И, в первую очередь, это относится к знаменитой «кавалер девице» – Надежде Андреевне Дуровой, чья удивительная судьба еще при ее жизни стала легендой. В своих многочисленных походах она вела записки, нечто вроде дневника, по которым и были написаны впоследствии многие ее произведения.
Надежда Андреевна Дурова родилась в 1783 году в семье гусарского ротмистра. Матушка ее очень хотела сына, и когда ей принесли новорожденную дочь, сразу невзлюбила ее. Неудивительно, что дочь стала тянуться к отцу. Уже маленькой она проводила много времени в седле его лошади. Но у маленькой Надежды постоянно возникали конфликты с матерью. Вот что писала Дурова в своей книге «Кавалерист – Девица»: «Матушка имела неосторожность говорить отцу моему, что она не имеет сил управиться с воспитанницей Астахова, что это гусарское воспитание пустило глубокие корни, что огонь глаз моих пугает ее, и что она желала бы лучше видеть меня мертвую, нежели с такими наклонностями. Батюшка отвечал, что я еще дитя, что не надобно замечать меня и что с летами я получу другие наклонности и все пройдет само собою: «Не приписывай этому ребячеству такой важности, друг мой!» – говорил батюшка. Судьбе угодно было, чтоб мать моя не поверила и не последовала доброму совету мужа своего. Она продолжала держать меня взаперти и не дозволять мне ни одной юношеской радости. Я молчала и покорялась, но угнетение дало зрелость уму моему; я приняла твердое намерение свергнуть тягостное иго и как взрослая начала обдумывать план успеть в этом. Я решила употребить все способности выучиться ездить верхом, стрелять из ружья и, переодевшись, уйти из дома отцовского» . Много лет пройдет, пока ее мечта осуществится.
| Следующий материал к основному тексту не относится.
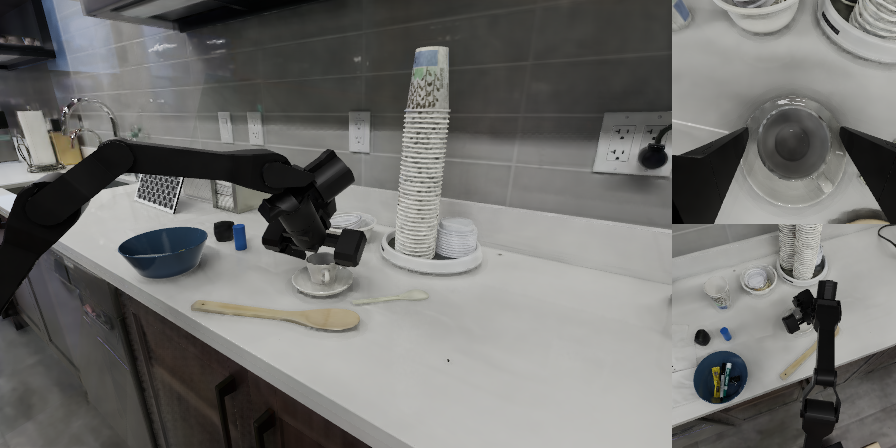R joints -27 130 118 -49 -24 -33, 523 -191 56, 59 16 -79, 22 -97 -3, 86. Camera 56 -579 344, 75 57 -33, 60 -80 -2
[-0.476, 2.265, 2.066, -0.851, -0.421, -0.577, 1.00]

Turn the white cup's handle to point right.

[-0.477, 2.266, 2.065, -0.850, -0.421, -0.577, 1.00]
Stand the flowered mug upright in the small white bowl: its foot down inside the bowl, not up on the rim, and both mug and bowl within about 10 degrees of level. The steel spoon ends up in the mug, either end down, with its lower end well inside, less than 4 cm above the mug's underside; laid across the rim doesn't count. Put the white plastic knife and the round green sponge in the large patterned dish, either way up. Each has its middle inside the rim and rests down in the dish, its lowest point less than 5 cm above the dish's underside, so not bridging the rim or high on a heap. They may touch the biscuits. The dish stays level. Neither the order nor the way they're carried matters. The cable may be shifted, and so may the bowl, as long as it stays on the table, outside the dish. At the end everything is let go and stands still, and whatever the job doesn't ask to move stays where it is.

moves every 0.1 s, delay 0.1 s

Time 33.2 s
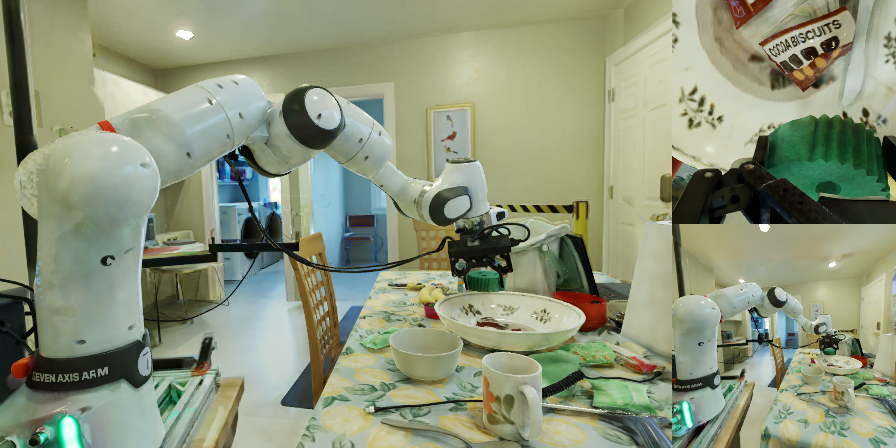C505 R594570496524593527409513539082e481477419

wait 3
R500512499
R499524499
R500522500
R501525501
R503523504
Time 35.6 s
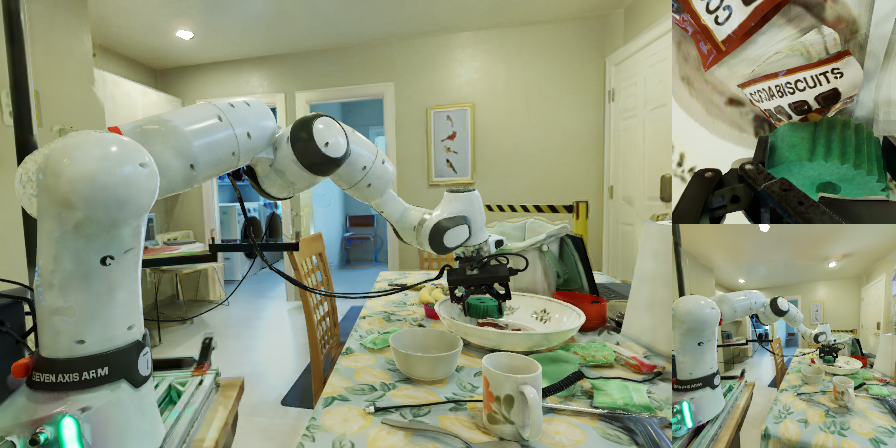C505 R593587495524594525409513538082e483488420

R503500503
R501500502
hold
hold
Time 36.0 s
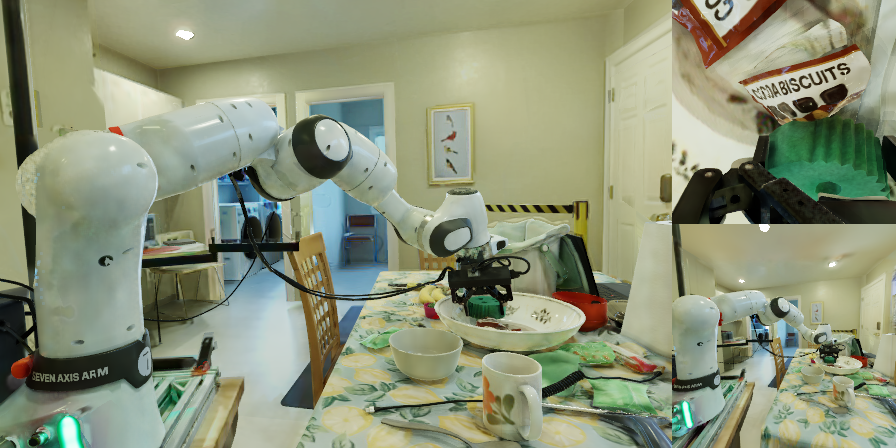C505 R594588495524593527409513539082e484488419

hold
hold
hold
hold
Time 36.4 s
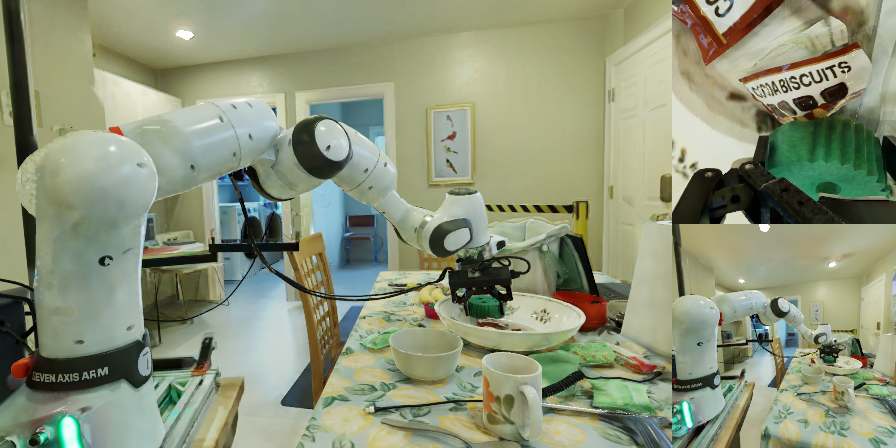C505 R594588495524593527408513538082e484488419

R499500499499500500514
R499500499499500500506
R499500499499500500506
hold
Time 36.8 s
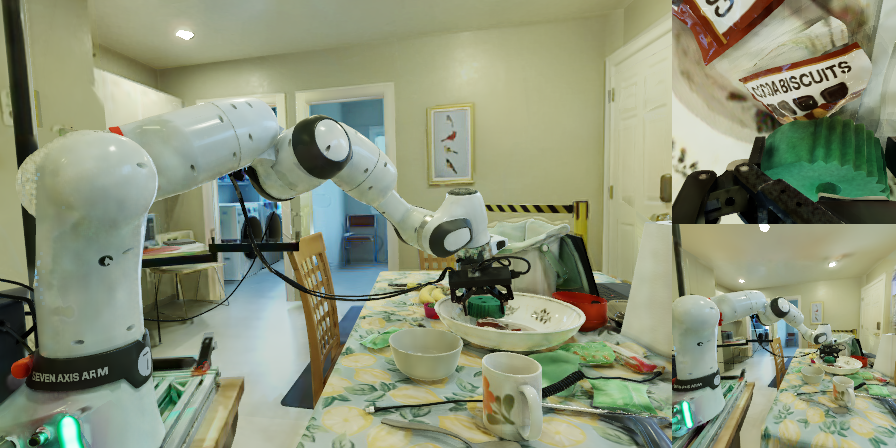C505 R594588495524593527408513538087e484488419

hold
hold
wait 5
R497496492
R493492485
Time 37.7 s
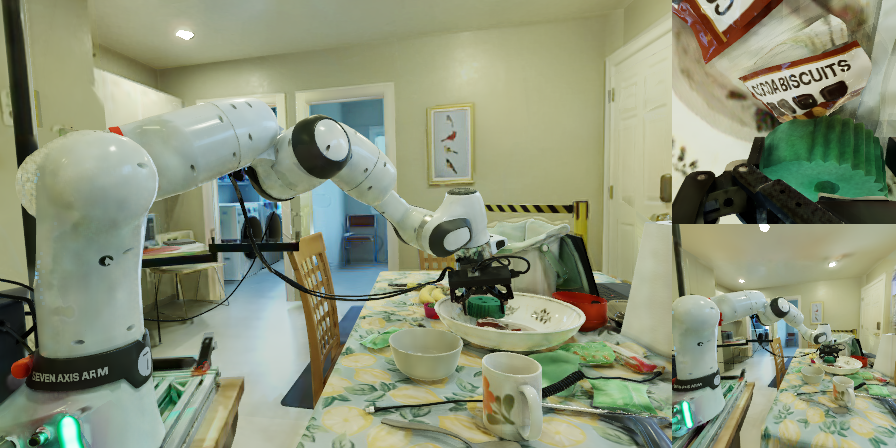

И вот, в сентябре 1806 года она, переодевшись в мужское платье, тайно покинула дом и вступила в казачий полк под именем Александра Васильевича Дурова (потом она носила фамилию Соколова или Александрова). «Стянув стан свой черным шелковым кушаком и надев высокую шапку с пунцовым верхом, с четверть часа я рассматривала преобразившийся вид свой; остриженные волосы дали мне совсем другую физиономию; я была уверена, что никому и в голову не придет подозревать пол мой», – так описывала свое превращение в мужчину сама героиня. Бегство Дуровой из дома в большой степени стихийный порыв, это устремление в неизведанные просторы. Однако эта желанная свобода потребовала от нее дорогой платы – одиночества. Одиночества в суровом походном быту. Поневоле пришлось вести жизнь замкнутую, скрытую.